Node Classification is a common machine learning task applied to graphs: training models to classify nodes. Concretely, Node Classification models are used to predict the classes of unlabeled nodes as a node properties based on other node properties. During training, the property representing the class of the node is referred to as the target property. GDS supports both binary and multi-class node classification.

In GDS, we have Node Classification pipelines which offer an end-to-end workflow, from feature extraction to node classification. The training pipelines reside in the pipeline catalog. When a training pipeline is executed, a classification model is created and stored in the model catalog.

A training pipeline is a sequence of two phases:

  1. The graph is augmented with new node properties in a series of steps.

  2. The augmented graph is used for training a node classification model.

One can configure which steps should be included above. The steps execute GDS algorithms that create new node properties.

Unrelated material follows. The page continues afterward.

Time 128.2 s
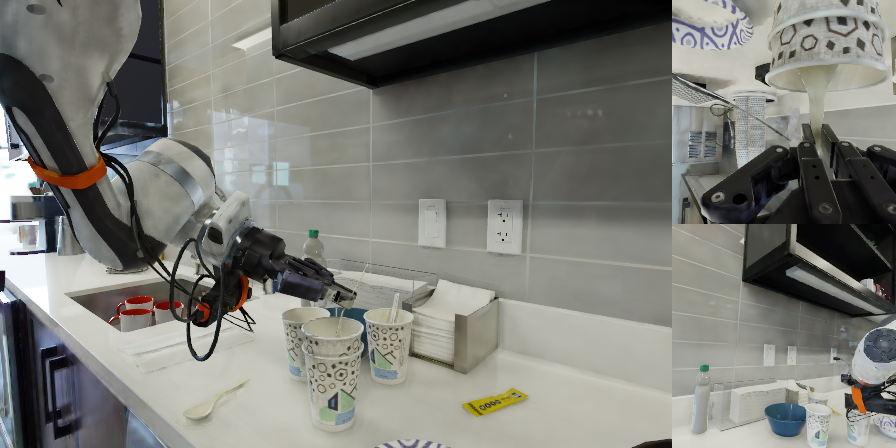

After configuring the node property steps, one can select a subset of node properties to be used as features. The training phase (II) trains multiple model candidates using cross-validation, selects the best one, and reports relevant performance metrics.

After training the pipeline, a classification model is created. This model includes the node property steps and feature configuration from the training pipeline and uses them to generate the relevant features for classifying unlabeled nodes. The classification model can be applied to predict the class of previously unseen nodes. In addition to the predicted class for each node, the predicted probability for each class may also be retained on the nodes. The order of the probabilities matches the order of the classes registered in the model.

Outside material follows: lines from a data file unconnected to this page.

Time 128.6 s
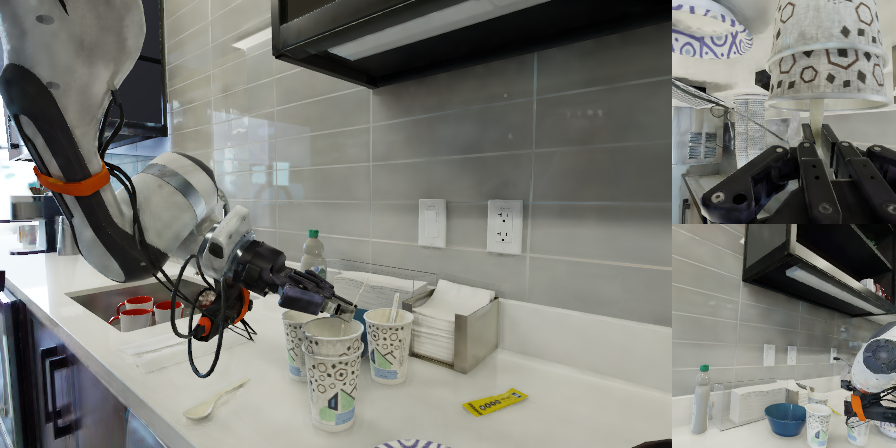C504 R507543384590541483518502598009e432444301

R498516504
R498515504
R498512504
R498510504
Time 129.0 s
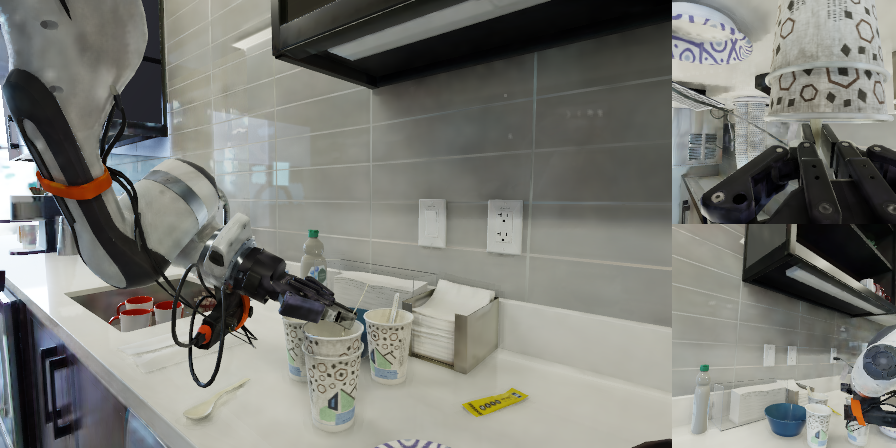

Classification can only be done with a classification model (not with a training pipeline).

The rest of this page is divided as follows:

2. Creating a pipeline

The first step of building a new pipeline is to create one using gds.beta.pipeline.nodeClassification.create. This stores a trainable pipeline object in the pipeline catalog of type Node classification training pipeline. This represents a configurable pipeline that can later be invoked for training, which in turn creates a classification model. The latter is also a model which is stored in the catalog with type NodeClassification.

2.1. Syntax

Create pipeline syntax
CALL gds.beta.pipeline.nodeClassification.create(
  pipelineName: String
)
YIELD
  name: String,
  nodePropertySteps: List of Map,
  featureProperties: List of String,
  splitConfig: Map,
  parameterSpace: List of Map
Table 1. Parameters
Name Type Description

pipelineName

String

The name of the created pipeline.

Table 2. Results
Name Type Description

name

String

Name of the pipeline.

nodePropertySteps

List of Map

List of configurations for node property steps.

featureProperties

List of String

List of node properties to be used as features.

splitConfig

Map

Configuration to define the split before the model training.

parameterSpace

List of Map

List of parameter configurations for models which the train mode uses for model selection.

2.2. Example

The following will create a pipeline:
CALL gds.beta.pipeline.nodeClassification.create('pipe')
Table 3. Results
name nodePropertySteps featureProperties splitConfig parameterSpace

"pipe"

[]

[]

{testFraction=0.3, validationFolds=3}

{RandomForest=[], LogisticRegression=[]}

This shows that the newly created pipeline does not contain any steps yet, and has defaults for the split and train parameters.

3. Adding node properties

A node classification pipeline can execute one or several GDS algorithms in mutate mode that create node properties in the in-memory graph. Such steps producing node properties can be chained one after another and created properties can later be used as features. Moreover, the node property steps that are added to the training pipeline will be executed both when training a model and when the classification pipeline is applied for classification.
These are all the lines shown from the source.